The April Liberal budget allocated $ 2.1 million over two years for the Department of Industry to launch a new beneficial ownership registry by 2025.

Comeau, a retired lawyer and member of Transparency International Canada’s working group on beneficial ownership transparency, said the registry could “be a game-changer” in tax avoidance.

“Even though it’s legal, they’re not paying their fair share.
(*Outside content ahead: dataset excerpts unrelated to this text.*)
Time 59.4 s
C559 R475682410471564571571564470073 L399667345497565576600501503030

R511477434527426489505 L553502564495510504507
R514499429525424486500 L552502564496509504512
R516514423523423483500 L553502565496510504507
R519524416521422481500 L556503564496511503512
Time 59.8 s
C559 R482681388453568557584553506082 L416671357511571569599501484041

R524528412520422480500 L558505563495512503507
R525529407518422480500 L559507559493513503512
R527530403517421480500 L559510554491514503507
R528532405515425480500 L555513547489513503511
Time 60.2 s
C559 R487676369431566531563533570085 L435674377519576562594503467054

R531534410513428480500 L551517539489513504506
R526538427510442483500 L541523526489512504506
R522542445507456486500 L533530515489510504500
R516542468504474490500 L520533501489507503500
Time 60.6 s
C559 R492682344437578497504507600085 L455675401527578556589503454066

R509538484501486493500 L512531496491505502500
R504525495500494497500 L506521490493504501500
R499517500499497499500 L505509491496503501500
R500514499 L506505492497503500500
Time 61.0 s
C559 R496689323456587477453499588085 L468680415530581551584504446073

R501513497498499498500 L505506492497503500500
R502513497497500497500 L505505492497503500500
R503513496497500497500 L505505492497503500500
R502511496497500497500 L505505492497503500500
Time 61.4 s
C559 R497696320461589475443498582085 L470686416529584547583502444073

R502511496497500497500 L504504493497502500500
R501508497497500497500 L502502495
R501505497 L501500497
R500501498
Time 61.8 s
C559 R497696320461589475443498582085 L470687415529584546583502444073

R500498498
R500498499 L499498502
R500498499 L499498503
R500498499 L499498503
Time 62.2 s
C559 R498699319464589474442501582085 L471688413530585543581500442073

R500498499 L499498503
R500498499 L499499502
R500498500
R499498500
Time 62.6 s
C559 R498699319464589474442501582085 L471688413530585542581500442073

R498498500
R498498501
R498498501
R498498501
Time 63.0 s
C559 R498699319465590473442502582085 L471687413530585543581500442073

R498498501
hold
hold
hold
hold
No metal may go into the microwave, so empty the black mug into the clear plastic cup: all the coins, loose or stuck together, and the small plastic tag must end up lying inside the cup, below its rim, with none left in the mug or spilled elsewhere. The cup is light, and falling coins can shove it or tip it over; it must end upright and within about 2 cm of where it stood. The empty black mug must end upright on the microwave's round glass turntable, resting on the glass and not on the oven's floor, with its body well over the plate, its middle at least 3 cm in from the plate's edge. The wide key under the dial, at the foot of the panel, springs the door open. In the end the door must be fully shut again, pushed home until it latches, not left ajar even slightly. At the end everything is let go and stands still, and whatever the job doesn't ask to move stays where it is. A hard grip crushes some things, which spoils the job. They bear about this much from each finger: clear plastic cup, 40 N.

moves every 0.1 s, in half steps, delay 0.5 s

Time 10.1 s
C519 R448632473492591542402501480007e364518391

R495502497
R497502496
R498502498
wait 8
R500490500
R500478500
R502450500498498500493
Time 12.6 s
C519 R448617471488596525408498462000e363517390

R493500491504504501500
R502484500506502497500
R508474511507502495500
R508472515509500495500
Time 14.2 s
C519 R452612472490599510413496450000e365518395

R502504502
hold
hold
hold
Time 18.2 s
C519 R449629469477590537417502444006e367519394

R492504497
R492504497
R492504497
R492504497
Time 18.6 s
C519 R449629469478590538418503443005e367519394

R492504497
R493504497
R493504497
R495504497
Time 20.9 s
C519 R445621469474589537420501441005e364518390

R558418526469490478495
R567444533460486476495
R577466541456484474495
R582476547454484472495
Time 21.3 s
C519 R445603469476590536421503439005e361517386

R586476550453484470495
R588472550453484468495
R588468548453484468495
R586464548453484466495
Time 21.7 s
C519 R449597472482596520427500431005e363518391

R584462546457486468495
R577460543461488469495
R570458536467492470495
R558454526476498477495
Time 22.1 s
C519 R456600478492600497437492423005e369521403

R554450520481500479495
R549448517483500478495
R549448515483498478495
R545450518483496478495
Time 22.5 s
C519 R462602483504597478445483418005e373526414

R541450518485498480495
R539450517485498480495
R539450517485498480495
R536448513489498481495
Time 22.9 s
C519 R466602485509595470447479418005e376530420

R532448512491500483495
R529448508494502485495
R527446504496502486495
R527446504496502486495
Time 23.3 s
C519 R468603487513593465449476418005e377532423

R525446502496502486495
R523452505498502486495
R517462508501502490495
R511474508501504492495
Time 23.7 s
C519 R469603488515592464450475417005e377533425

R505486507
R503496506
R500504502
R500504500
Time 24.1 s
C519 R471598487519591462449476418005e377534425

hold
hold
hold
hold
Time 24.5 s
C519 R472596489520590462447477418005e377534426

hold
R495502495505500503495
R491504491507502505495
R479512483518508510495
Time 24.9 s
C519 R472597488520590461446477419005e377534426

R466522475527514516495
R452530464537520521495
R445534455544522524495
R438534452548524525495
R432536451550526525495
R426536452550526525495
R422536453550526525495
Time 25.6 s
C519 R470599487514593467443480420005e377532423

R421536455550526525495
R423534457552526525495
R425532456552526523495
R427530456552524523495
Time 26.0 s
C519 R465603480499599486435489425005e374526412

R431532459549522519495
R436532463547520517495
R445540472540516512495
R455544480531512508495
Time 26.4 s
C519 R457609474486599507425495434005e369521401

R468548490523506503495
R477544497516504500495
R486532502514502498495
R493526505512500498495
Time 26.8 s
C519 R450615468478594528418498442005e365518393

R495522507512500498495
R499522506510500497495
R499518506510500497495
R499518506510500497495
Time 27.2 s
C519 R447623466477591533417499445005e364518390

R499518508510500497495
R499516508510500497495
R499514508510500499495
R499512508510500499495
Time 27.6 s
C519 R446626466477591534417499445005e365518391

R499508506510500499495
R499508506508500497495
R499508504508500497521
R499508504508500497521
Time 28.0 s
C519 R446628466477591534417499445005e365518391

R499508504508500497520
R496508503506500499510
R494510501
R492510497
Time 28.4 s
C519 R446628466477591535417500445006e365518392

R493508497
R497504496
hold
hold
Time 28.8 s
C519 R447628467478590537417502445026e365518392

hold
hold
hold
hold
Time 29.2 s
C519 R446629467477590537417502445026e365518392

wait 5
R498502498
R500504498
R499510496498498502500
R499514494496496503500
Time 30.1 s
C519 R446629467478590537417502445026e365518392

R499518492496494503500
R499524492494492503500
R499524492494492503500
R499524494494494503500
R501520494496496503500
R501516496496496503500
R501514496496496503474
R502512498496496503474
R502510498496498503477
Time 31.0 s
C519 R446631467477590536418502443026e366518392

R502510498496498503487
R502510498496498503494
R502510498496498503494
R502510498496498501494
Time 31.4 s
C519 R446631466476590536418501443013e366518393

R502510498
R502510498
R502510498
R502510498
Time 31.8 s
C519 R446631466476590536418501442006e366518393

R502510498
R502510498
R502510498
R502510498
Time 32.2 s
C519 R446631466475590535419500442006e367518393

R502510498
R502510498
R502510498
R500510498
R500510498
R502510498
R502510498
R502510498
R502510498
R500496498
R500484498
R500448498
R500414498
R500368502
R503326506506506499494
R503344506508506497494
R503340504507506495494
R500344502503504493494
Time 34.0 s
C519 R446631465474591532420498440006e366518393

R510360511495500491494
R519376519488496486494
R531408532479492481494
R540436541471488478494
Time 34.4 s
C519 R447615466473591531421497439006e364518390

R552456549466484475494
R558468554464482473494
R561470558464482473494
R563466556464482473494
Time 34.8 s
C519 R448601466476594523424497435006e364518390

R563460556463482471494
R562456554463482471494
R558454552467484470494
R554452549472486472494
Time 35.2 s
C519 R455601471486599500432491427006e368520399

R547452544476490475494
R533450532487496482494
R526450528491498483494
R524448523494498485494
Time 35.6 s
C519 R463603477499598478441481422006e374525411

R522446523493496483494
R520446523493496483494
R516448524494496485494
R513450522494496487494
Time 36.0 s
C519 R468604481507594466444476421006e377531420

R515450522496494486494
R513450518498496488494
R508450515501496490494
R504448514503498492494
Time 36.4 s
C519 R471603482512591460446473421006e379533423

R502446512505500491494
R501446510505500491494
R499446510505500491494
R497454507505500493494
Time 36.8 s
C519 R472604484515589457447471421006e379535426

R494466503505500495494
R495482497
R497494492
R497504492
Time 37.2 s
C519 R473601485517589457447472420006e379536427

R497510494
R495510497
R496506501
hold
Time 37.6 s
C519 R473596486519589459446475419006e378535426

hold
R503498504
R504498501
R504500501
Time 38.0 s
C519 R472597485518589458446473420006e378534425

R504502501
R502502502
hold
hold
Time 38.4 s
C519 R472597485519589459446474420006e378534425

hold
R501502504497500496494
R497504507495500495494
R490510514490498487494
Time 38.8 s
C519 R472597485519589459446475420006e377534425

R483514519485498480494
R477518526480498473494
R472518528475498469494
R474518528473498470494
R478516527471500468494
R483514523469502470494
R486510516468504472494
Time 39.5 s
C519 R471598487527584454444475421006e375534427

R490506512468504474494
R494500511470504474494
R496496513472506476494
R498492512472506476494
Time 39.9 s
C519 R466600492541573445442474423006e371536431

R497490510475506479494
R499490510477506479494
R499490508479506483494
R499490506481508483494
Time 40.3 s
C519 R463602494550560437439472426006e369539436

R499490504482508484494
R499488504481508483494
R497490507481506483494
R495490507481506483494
So there will be enormous social pressure on these people to settle these transactions and actually start bringing their money back to Canada, ”he said.

“Many of these people are highly respected people in the Canadian establishment. “

The lack of criminal prosecution of wealthy residents comes at a time of growing wealth inequality, a disparity exposed by the COVID-19 pandemic.

The top percent of Canadian families own about 26 percent of the wealth – some $ 3 trillion – compared to about 14 percent estimated using the previous methodology, according to modeling in a report by Parliamentary Budget Officer Yves Giroux in June 2020 .

The same report found that families with $ 29.3 million and more rank among Canada’s 0.1 percent.

Tax evasion – a predicate offense, meaning it is a component of a more serious crime, like money laundering – is categorically different from tax evasion, a legal way to keep wealth out. out of the hands of tax collectors with smart accounting.

But critics say the vast treasures that remain untouchable to government officials reveal the need to tighten tax rules as well as crack down on cheaters.

“In the old days, we didn’t consider tax evasion a crime,” said Brigitte Unger, professor of economics at the University of Utrecht and responsible for the largest tax evasion project in the world, run by the Union. European.

“But now we see that the public sector needs money, and it is effectively stealing money from public coffers and should be treated as such,” she said.